それから、しばらく電気屋を歩き回って、私は一つのカメラを選び出した。考えうる限りの最高品質ってわけじゃあない。でも、学生の頃に憧れたけど、値段のお陰で結局手を出せなかったカメラだ。といっても、私はちゃんとした撮影技術は持ってないから、操作自体はすごくシンプルなのが売りのやつだった。
「おー、っていうか、高くないです? さっきのカメラの十倍くらいするけど」
「大丈夫、一杯下ろしてきたし、お金なんて使う暇なかったから、あり余ってるしね」
やたらと残業させるわりには、無駄に残業代がきちっと出る会社だったから、お金だけは無駄にたまっているのだ。残りの一生で使い切れる気は到底しない。
まあ、そもそも使う時間もなかったから、ある程度のラインを過ぎたら、貯蓄が増えることに興味もなくなって、預金の残高も見なくなってしまって久しいけど。
「ふーん……」
「ところで、ゆな。そのジュース何?」
なんて話をしながら、ふとゆなを見たら、いつのまにか、片手にファーストフード店で売ってるようなジュースを飲んでいた。他人に見えないからこの子は買い物なんて出来ないし、そもそもさっきから一度も遠くに離れてない。一体、いつの間にそんなものを。
「え、通りすがりの人からパクってきました」
そう言うと、ゆなは少し離れたところにいるカップルを指さして、さらっと言った。
確かにそのカップルの手には、ファーストフード店の袋らしきものが握られていて。人に気付かれないから、こういうことが出来るんだろうけど、もしかしてこの子はずっとこうやって飲み食いをしてきたのだろうか……。まあ、買い物とかは自分でできないんだろうけどさ。

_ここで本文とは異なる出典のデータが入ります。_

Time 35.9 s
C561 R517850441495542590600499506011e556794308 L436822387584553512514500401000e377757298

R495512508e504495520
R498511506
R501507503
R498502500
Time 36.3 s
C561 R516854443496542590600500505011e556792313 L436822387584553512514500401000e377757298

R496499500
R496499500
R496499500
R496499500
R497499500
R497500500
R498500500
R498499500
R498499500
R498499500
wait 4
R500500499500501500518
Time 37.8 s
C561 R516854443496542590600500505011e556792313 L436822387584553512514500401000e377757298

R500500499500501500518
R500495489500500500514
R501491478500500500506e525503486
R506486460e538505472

なんだか、色々と言ってあげたいことができたけど、とりあえず一旦、全部置いておいて、私はそっとカップルの方を指さした。
「……買ってあげるから、返してきて?」
「えー……もう口つけちゃいましたよ」
「……じゃあ、今度からは買ってあげるから、人から取らないでね?」
「……ほへ? まあ……いいですけど」
ゆなは不思議そうに首を傾げたまま、よくわからないと言った感じに了承した。死神だからか、人に認識されないからか、なんかどうも倫理観が欠如してるなあと、私は軽くため息をつく。
「そこまでしてお金、わざわざ払う必要あります?」
「折角あるんだし、ちゃんと使っとくの。でないと、もったいないでしょ」
その気になって、ゆなが持ち出てしまえばどんなカメラでもタダで手に入ってしまうのだろうけど、そこまではしたくない。

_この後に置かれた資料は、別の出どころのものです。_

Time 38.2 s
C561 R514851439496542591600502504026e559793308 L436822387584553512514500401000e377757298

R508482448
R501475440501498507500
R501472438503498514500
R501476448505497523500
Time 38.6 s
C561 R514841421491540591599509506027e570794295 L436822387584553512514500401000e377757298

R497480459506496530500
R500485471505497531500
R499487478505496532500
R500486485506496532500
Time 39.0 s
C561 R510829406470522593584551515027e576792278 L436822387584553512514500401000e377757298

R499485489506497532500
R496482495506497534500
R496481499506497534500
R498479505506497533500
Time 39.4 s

わがままに生きるとは言ったけど、別に必要のない迷惑までかけたくないのだ。
「おねーさんも、わがまま度がたりませんなー」
「これが私のわがままなのー」
ただ、かけるべきところには、たっぷり迷惑をかけるのだろうけれど。
※
カメラを買って、ゆながお腹が空いてそうだからハンバーガーショップで二人分を買って出てきた頃のことだった。

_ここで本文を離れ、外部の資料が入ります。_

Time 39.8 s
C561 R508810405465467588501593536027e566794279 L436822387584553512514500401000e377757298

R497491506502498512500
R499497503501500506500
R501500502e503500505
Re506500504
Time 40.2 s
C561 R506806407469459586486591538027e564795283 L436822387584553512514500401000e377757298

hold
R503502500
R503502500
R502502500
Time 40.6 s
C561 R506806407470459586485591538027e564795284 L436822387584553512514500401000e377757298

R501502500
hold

どうにも、人からとってばかりいたから、ちゃんと期待通りのメニューを頼めたことが無かったそうだ。ゆなは自分が選んだメニューに袋を開けて目を輝かせていた。ベンチで食べる準備をしながら、そんな様子に私が苦笑していると。
携帯が鳴った。
画面を見た。会社からの電話だ。
心臓が何かに捕まれたみたいに、ぎゅっと萎んでいく。
さあ、来るとは思っていたけど、とうとう来たか。
電話の相手は多分、私の上司で。
考えただけで、思わず指先が震える。
反射的に、いくつもの罵倒や自己否定がわらわらと頭の内から湧き出してくる。
ああ、早くとらなきゃ、出て、言わなきゃ。
いうって何を。
違う、違うんだ。
私は、私は。
もう、ちゃんと辞めるんだから。
ちゃんと、わがままに生きるって決めたんだから。
とらなきゃ。
言わなきゃ。
震えた指で、通話ボタンを押そうとした。
押そうとした時、携帯は私の指からすっと抜き取られた。
「止めときましょ、お姉さん、今、電話に出たら多分引きずり戻されちゃうよ?」
ゆなはそう私に告げた後、どこか苛立たしげに通話ボタンを乱暴に押した。
『おい浅上——、「ばーか、全部、お前らのせいだ。
お前らが気づなかったからだ。
お前らが体のいいストレスのはけ口にしたからだ。
お前らが弱さに付けこんだからだ。
お前らが優しくなかったからだ。だから、――――」
受話器の向こうで上司らしき声が何かを言っていた。
ただ、それも全部無視して、ゆなは自分の言いたいことだけ言うと、舌打ちしながら電話を切った。
死神の言葉は、他人には聞こえない。
だから、さっきの言葉はきっと向こうには届いていない。
あの上司からすれば、電話が突然つながって突然切られたように聞こえるわけだ。なんだか、随分、おかしな話だ。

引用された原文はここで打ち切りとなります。